There is a difference between Catastrophic risk (significant damage but recoverable) and existential risk (permanently alters the way of living). There is no incentive for any country to invest in prevention because it’s a global public good. Cognitive biases like hyperbolic discounting further accentuate this problem.
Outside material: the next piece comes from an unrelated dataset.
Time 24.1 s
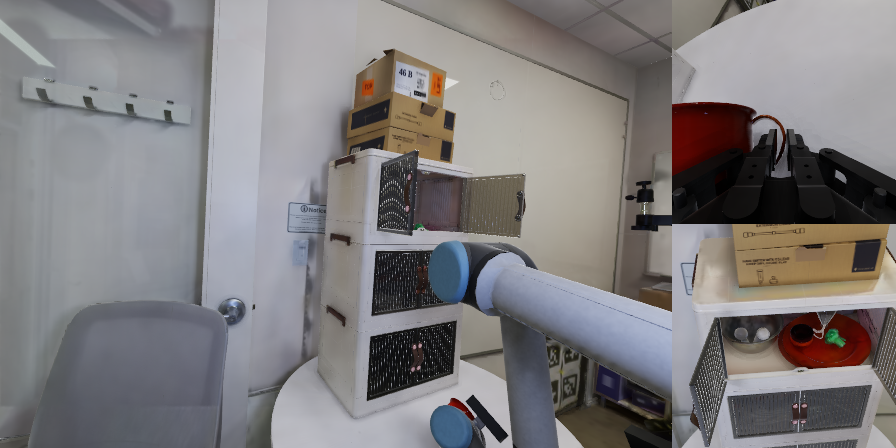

Overview of Catastrophic risks paper

Bioterrorism — AI can help extremist groups create bioweapons. With more robust biosecurity this seems the most preventable.
Persuasive AI — AI that generates misinformation for each echo chamber. Polarizes and fractures society. Pretty significant problem as it’s already rearing its head.

Suggestions

Technical research on adversarially robust anomaly detection.
Restricted Access.
More biosecurity.
Legal Liability for creators of general purpose AIs.
Military Arms Race — Lethal armed weapons, cyberwarfare.
Corporate Arms Race
Proxy Gaming / Goodharting
Goal Drift
Power Seeking: Instrumental Goal

Exercise

Story: Persuasive AI. As election season approaches people are fed their own personal propaganda. This destabilizes countries through negative feedback loops. This will have huge implications for geopolitics as fabricating historical documents erodes the function of society as rational conversation is essential for us to remain grounded in reality.

Threat models

Power Seeking — Novel ways of blackmailing. Remove the off switch.
Persuasive AIs — Best Defense: Better conversations, more epistemic humility, critical thinking.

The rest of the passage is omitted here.